The U.S. Food and Drug Administration (FDA)’s Center for Drug Evaluation and Research (CDER) has provided a guidance document on the qualification process for biomarker (titled “Draft Guidance for Industry: Qualification Process for Drug Development Tools”). Requirements set in this document make clear, that the qualification process for a biomarker has many parallels to drug discovery and development, starting with biomarker identification and validation, followed by assay development and optimization, and finally followed by validation in clinical trials. In the preclinical oncology research departments from most pharmaceutical and biotech companies, the TR has now become an integrative part of the development. Considering the heterogeneity of cancer, it has become clear that this research requires new approaches.
As TR needs:
- large panels of patient-derived tumor models (in vitro and in vivo) representing the heterogeneity of the disease;
- extensive data on the characteristics of these tumor models (gene and protein expression, gene amplifications, mutations, epigenetics, miRNA expression, histology, reference drug sensitivity, and corresponding databases containing all this information and tools allowing bioinformatic analyses);
- orthotopic models, metastasizing models, imaging models.
This type of research is now frequently performed in academia-industry partnership.

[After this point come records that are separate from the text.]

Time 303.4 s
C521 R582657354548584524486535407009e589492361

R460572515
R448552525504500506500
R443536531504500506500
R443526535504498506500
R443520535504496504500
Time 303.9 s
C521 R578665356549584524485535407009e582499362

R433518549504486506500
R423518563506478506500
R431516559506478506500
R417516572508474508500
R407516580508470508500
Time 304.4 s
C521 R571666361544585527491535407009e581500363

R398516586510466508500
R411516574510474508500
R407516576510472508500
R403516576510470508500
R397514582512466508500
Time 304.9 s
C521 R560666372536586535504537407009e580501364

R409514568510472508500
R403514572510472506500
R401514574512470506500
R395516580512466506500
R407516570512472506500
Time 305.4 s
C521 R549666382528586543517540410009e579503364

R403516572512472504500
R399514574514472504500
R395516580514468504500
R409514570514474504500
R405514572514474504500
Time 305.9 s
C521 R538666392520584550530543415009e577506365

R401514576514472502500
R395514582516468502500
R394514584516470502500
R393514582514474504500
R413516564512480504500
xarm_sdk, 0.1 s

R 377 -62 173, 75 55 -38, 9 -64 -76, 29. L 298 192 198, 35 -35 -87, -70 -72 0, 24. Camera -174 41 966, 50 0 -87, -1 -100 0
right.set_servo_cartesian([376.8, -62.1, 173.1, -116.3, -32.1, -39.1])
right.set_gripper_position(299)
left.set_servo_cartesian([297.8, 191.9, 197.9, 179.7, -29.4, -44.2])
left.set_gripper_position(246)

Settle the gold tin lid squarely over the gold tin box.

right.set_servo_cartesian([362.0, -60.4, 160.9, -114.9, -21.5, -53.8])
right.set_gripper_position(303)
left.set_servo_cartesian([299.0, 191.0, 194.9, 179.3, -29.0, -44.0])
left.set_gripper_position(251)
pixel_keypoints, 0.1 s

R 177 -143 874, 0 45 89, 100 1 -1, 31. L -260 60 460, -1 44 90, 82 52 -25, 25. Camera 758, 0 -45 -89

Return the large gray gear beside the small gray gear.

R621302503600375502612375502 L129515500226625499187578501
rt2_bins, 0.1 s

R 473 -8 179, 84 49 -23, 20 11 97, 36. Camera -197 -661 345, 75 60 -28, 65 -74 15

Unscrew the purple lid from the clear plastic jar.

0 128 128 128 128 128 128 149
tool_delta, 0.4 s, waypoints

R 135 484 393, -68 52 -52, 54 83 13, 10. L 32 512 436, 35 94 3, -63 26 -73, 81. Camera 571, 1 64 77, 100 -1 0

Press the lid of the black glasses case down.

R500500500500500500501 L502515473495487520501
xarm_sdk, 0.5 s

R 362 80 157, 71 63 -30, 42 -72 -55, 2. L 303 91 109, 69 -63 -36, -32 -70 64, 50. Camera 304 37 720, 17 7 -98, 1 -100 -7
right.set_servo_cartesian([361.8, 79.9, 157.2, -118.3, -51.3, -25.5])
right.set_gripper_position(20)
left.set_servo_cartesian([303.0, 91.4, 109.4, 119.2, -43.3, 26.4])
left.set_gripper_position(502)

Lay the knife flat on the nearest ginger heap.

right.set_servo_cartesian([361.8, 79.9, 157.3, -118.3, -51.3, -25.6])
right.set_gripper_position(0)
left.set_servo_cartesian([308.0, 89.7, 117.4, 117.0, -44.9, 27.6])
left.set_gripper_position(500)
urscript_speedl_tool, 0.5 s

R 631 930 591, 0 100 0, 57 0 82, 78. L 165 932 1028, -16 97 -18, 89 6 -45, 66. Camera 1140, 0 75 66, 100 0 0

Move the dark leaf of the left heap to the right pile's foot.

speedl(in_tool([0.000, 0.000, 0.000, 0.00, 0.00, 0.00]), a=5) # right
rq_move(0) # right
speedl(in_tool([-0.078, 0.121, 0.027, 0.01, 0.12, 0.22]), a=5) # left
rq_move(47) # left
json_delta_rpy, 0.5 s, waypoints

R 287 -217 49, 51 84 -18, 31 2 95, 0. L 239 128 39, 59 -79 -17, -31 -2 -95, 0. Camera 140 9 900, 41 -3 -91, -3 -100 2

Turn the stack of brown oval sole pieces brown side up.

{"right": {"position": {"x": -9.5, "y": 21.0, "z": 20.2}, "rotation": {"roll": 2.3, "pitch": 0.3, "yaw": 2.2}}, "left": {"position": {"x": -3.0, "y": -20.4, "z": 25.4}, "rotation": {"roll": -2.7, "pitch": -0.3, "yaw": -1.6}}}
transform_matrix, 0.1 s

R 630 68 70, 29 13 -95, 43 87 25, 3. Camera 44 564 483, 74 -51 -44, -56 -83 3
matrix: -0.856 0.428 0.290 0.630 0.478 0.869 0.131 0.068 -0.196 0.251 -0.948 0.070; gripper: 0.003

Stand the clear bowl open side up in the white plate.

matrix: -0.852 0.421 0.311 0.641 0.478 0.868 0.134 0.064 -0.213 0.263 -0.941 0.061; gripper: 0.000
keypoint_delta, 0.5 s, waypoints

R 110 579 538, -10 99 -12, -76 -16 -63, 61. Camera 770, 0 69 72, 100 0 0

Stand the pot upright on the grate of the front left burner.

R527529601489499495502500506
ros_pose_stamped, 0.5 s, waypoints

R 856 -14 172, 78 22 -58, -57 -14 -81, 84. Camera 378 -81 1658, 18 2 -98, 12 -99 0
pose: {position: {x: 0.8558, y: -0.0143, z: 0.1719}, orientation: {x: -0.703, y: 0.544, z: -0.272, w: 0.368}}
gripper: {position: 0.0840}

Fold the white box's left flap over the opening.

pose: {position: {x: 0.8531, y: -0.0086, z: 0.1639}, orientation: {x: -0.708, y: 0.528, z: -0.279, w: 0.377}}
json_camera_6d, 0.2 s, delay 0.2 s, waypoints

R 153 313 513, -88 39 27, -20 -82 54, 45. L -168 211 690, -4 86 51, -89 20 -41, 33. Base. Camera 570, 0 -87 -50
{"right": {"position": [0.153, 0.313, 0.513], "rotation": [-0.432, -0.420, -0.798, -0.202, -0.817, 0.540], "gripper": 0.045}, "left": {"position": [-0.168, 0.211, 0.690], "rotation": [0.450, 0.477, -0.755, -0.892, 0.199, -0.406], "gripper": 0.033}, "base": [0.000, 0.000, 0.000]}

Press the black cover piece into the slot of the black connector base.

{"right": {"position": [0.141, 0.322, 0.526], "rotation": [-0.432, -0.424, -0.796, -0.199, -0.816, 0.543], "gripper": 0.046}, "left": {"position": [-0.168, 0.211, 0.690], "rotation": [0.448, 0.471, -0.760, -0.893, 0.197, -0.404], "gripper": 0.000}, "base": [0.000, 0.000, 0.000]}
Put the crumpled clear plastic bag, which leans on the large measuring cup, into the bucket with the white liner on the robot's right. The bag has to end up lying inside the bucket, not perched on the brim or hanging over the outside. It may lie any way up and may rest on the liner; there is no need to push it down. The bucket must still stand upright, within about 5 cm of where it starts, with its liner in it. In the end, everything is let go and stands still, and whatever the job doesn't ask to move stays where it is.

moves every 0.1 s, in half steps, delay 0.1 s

During the development of our previously mentioned MTS, we have addressed the questions for a predictive biomarker in lung cancer patients with a new type of preclinical study. This was based on the observation, that interestingly, some tumor models, i.e., the NCI-H460 lung cancer cells, which are highly sensitive to MTS in cell culture, developed treatment resistant tumors on nude mice (unpublished own results). Human tumors accumulate genetic and molecular abnormalities, leading to broad heterogeneity. Large panels of tumor models reflecting tumor heterogeneity might have increased value for predicting the response to new therapeutic agents in the clinic. Consequently, it is important to use a large panel of clinically relevant tumor models for translational studies. However, from the in vitro studies with 20 breast cancer cell lines and in more than 30 other cell lines, we have not been able to identify natural resistance mechanisms to MTS. This led us to work with extended panels of in vivo models.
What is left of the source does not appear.